Çocukların sıklıkla üst solunum yolu enfeksiyonu geçirmesinin normal olduğunu ancak sık zatürre geçirilmesi durumunda endişelenilmesi gerektiğini belirten Dr. Özkılıç sözlerine şöyle devam etti, "Çok sık kulak enfeksiyonu geçiren çocuklarda altta bir sebep olup olmadığına bakılmalı. Çocuğun hastalıkları ne kadar ağır geçirdiği, arada tümüyle iyileşip iyileşmediği doktor tarafından dikkatle değerlendirilmelidir. Çocukta hep aynı aralıklarla tekrarlayan ateş var ise çocuk periyodik ateş sendromları yönünden değerlendirilmelidir. Alerjik hastalıklar, astım, geniz eti gibi problemler çocukların daha sıklıkla solunum yolu enfeksiyonları geçirmesine neden olur. Sigara dumanına maruz kalmak da enfeksiyonları arttıran önemli bir faktördür. Çok çocuklu ailelerin çocukları ve yuvaya erken başlayan çocuklar elbette ki daha fazla hasta olurlar."

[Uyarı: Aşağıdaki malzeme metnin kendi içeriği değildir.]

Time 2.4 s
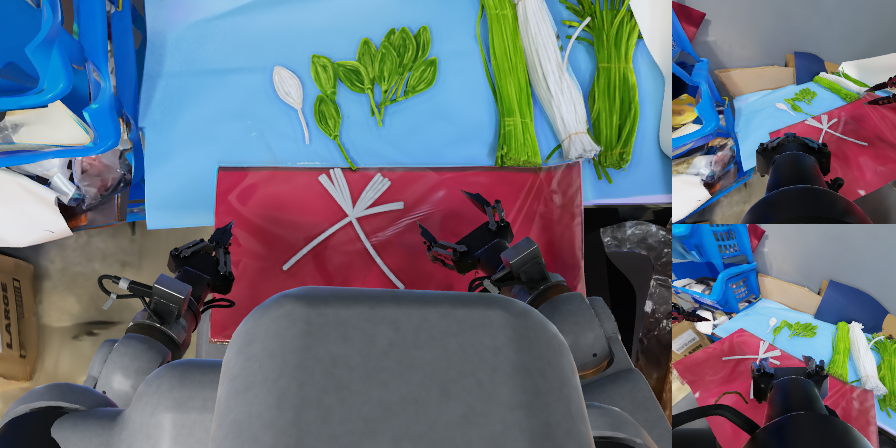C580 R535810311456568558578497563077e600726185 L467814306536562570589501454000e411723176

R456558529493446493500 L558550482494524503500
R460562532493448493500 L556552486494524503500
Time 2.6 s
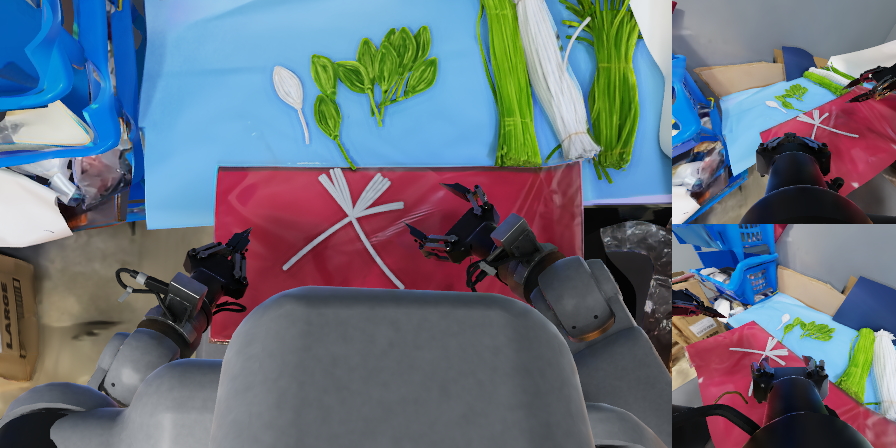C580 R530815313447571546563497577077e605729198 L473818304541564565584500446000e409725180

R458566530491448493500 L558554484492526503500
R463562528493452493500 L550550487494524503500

"PROTEİN HASTALIKLARDAN KORUYOR"

Soğuk havalarda hastalıklardan korunulması için tavsiyelerde de bulunan Dr. Özkılıç sözlerini şöyle noktaladı, "Soğuk havalarda sokağa çıkarırken çocuğun yüzünü atkıyla sarmalamayı ihmal etmeyin. Beslenme, çocuğun güçlü bir vücut direncine sahip olması ve mikroplarla savaşmasında önemli rol üstleniyor. Anne sütü enfeksiyonlardan korunmada mamalardan daha üstün özelliklere sahip. Bu yüzden özellikle ilk 6 ay bebeğin kilo alımı yeterli ise sadece anne sütü verilmesi, bu süreçten sonra ek gıdalarla beraber anne sütüne devam edilmesi öneriliyor. Eğer evde bulunanlardan biri veya anne hastaysa bebeğe enfeksiyonunun bulaşmaması için emzirme sırasında mutlaka maske takın. Çocuğun ellerini antimikrobiyal içermeyen normal bir sabunla sık sık yıkayın. Kendisi ellerini yıkayacak yaşa gelmişse, bunu alışkanlık haline getirmesini sağlayın. El kurulama işleminde ortak havlu kullanmamaya da özen gösterin. Protein vücutta mikroplarla savaşmaya yarayan antikoru üretir. Bu önemli işlevinden dolayı çocuğun her gün yeteri kadar proteinli gıdalarla, yani et, süt, yumurta, peynir ve yoğurt ile beslendiğinden emin olun. Çalışmalarda, C vitamininin üst solunum yolu enfeksiyonlarından korunmada yararlı olabileceği ancak enfeksiyon oluştuktan sonra fayda sağlamadığı ortaya konmuş. Çocuğun yeteri kadar C vitaminini doğal yollarla almasını sağlayın. Günlük alınması gereken C vitamini bebeklerde 15-20 mg'dan ergenlerde 75 mg'a kadar değişiyor. Bebeklerdeki ihtiyaç günde yaklaşık bir mandalinaya, ergenlerde ise günde bir orta boy portakal veya greyfurta tekabül ediyor."